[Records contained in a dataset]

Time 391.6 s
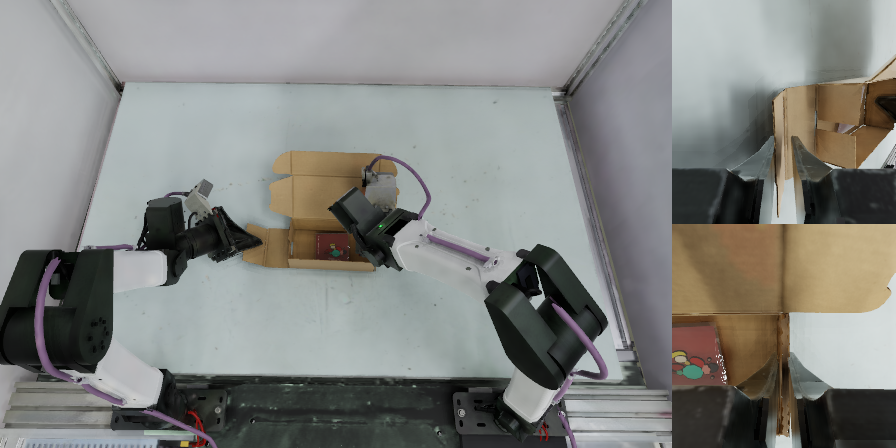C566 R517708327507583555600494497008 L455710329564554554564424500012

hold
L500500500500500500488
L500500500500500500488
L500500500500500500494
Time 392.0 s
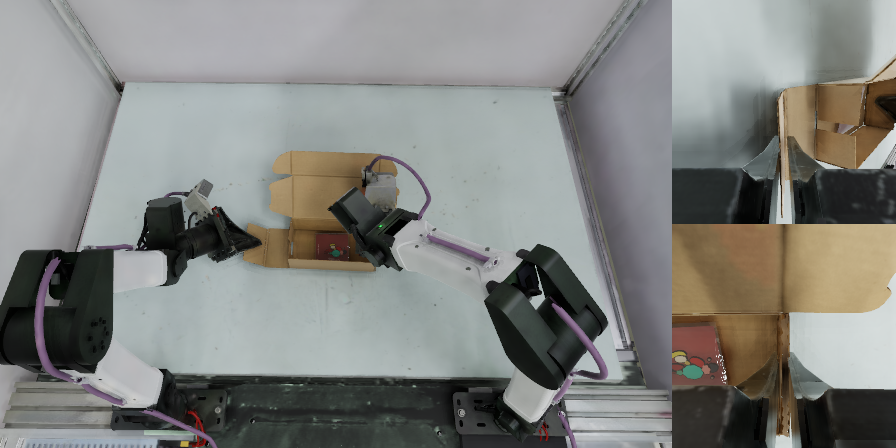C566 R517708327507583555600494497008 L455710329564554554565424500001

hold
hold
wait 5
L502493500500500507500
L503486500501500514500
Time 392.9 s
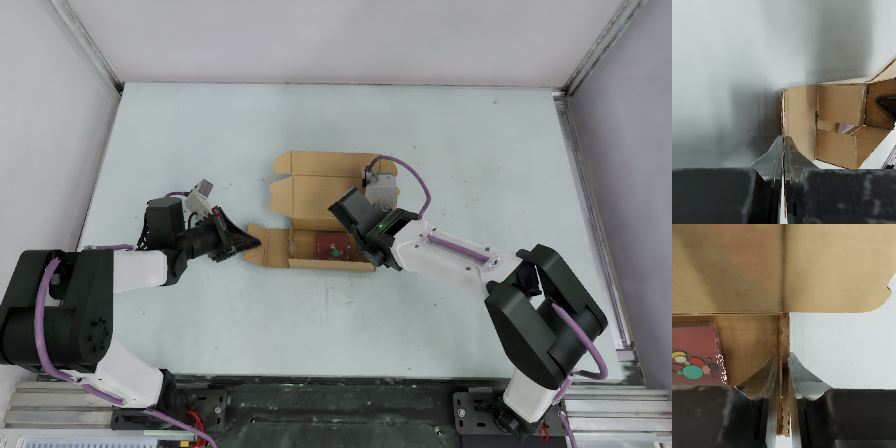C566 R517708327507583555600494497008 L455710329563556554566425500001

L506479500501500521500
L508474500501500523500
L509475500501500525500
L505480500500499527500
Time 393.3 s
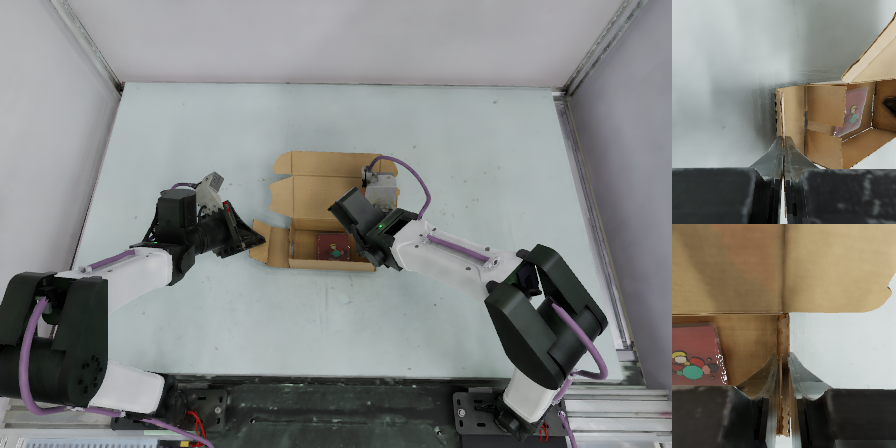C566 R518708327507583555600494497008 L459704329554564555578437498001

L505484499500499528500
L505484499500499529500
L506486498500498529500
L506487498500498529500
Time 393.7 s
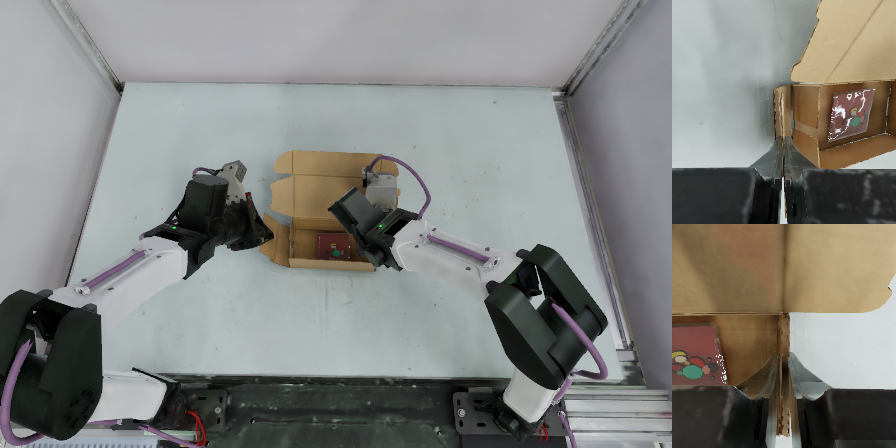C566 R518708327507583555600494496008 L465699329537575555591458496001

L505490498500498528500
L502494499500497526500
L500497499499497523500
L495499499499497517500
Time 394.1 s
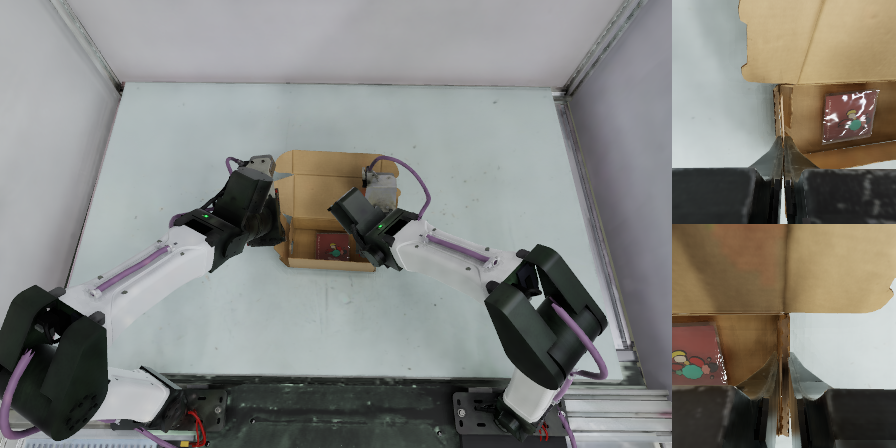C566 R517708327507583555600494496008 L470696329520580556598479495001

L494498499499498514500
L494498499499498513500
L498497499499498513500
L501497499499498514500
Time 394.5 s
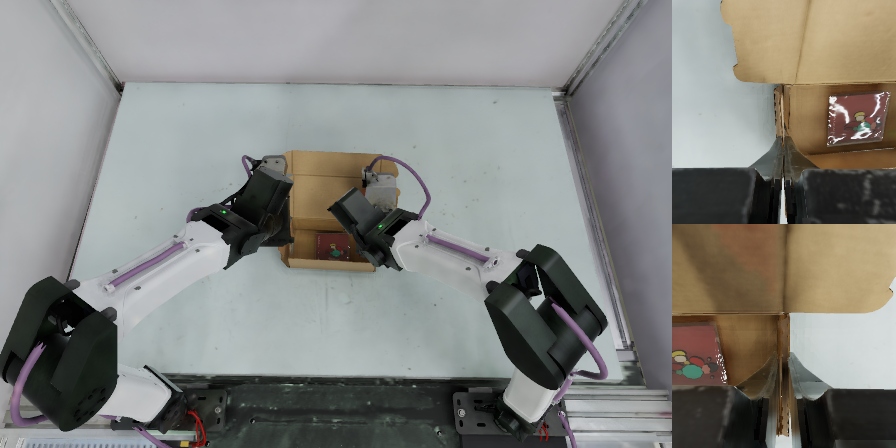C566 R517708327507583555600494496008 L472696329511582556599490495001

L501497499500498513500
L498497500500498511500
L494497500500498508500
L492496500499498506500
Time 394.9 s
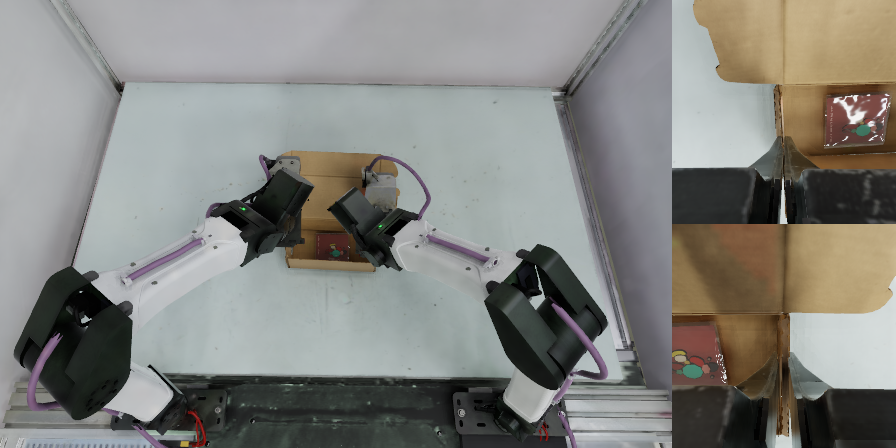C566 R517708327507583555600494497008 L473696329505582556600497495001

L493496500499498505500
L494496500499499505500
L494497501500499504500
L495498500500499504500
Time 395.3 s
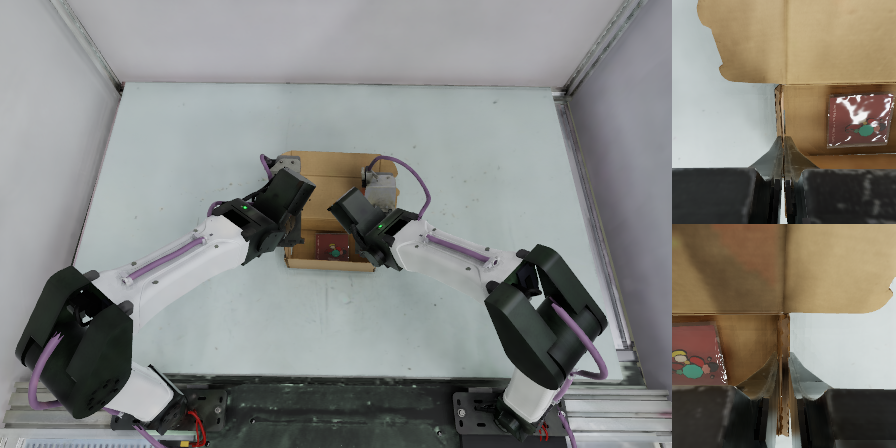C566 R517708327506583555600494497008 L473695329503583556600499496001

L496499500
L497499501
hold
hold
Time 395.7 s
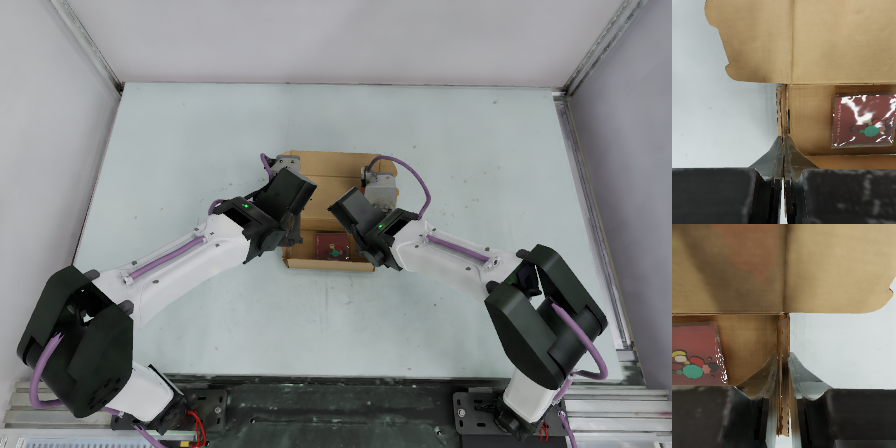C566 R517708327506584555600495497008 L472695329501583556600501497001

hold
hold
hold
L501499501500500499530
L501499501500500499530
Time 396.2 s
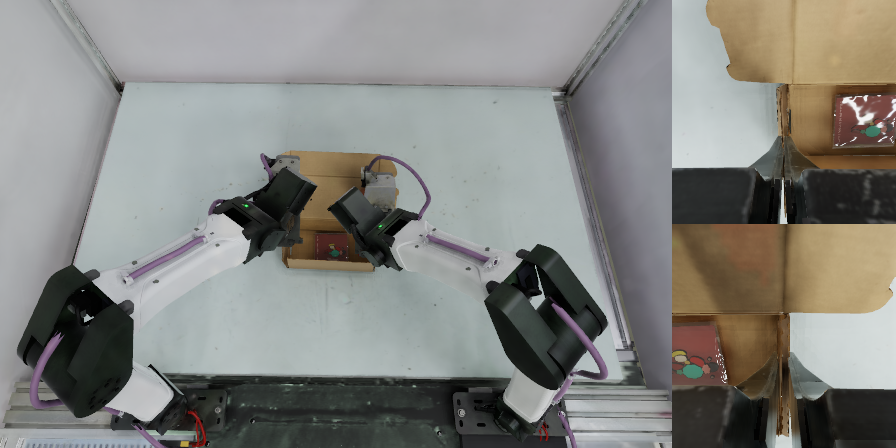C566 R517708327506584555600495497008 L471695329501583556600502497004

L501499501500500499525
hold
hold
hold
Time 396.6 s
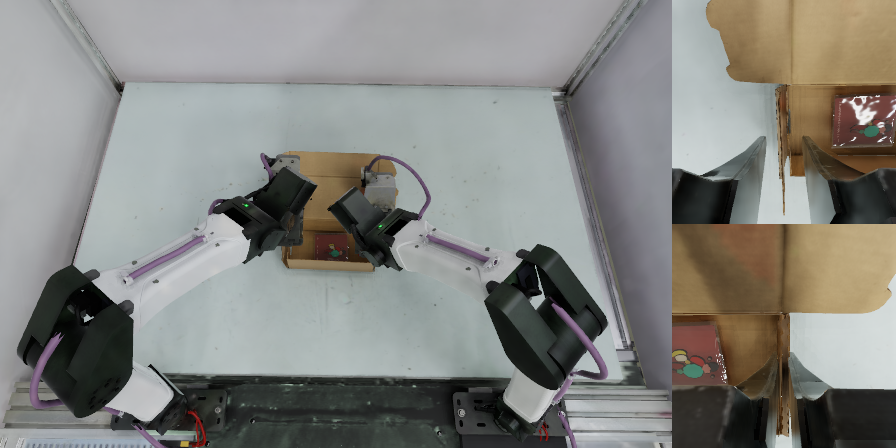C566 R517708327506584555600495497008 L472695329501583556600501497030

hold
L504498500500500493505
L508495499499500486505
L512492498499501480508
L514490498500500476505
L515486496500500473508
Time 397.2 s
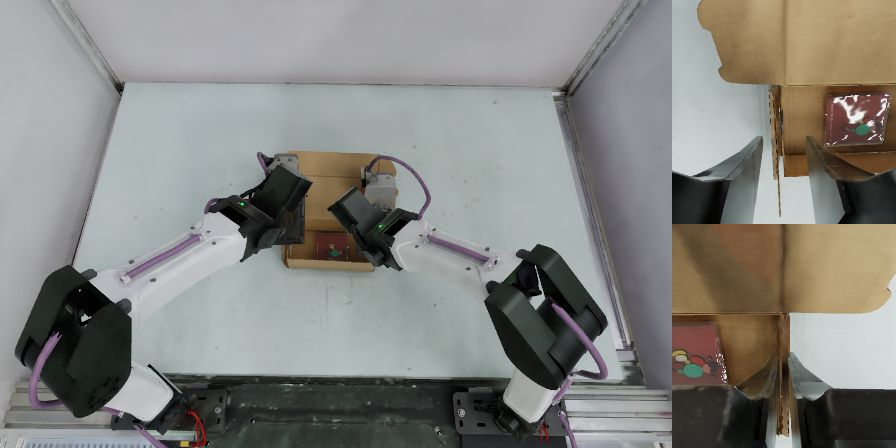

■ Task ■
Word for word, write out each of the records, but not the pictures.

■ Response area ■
Time 391.6 s
C566 R517708327507583555600494497008 L455710329564554554564424500012

hold
L500500500500500500488
L500500500500500500488
L500500500500500500494
Time 392.0 s
C566 R517708327507583555600494497008 L455710329564554554565424500001

hold
hold
wait 5
L502493500500500507500
L503486500501500514500
Time 392.9 s
C566 R517708327507583555600494497008 L455710329563556554566425500001

L506479500501500521500
L508474500501500523500
L509475500501500525500
L505480500500499527500
Time 393.3 s
C566 R518708327507583555600494497008 L459704329554564555578437498001

L505484499500499528500
L505484499500499529500
L506486498500498529500
L506487498500498529500
Time 393.7 s
C566 R518708327507583555600494496008 L465699329537575555591458496001

L505490498500498528500
L502494499500497526500
L500497499499497523500
L495499499499497517500
Time 394.1 s
C566 R517708327507583555600494496008 L470696329520580556598479495001

L494498499499498514500
L494498499499498513500
L498497499499498513500
L501497499499498514500
Time 394.5 s
C566 R517708327507583555600494496008 L472696329511582556599490495001

L501497499500498513500
L498497500500498511500
L494497500500498508500
L492496500499498506500
Time 394.9 s
C566 R517708327507583555600494497008 L473696329505582556600497495001

L493496500499498505500
L494496500499499505500
L494497501500499504500
L495498500500499504500
Time 395.3 s
C566 R517708327506583555600494497008 L473695329503583556600499496001

L496499500
L497499501
hold
hold
Time 395.7 s
C566 R517708327506584555600495497008 L472695329501583556600501497001

hold
hold
hold
L501499501500500499530
L501499501500500499530
Time 396.2 s
C566 R517708327506584555600495497008 L471695329501583556600502497004

L501499501500500499525
hold
hold
hold
Time 396.6 s
C566 R517708327506584555600495497008 L472695329501583556600501497030

hold
L504498500500500493505
L508495499499500486505
L512492498499501480508
L514490498500500476505
L515486496500500473508
Time 397.2 s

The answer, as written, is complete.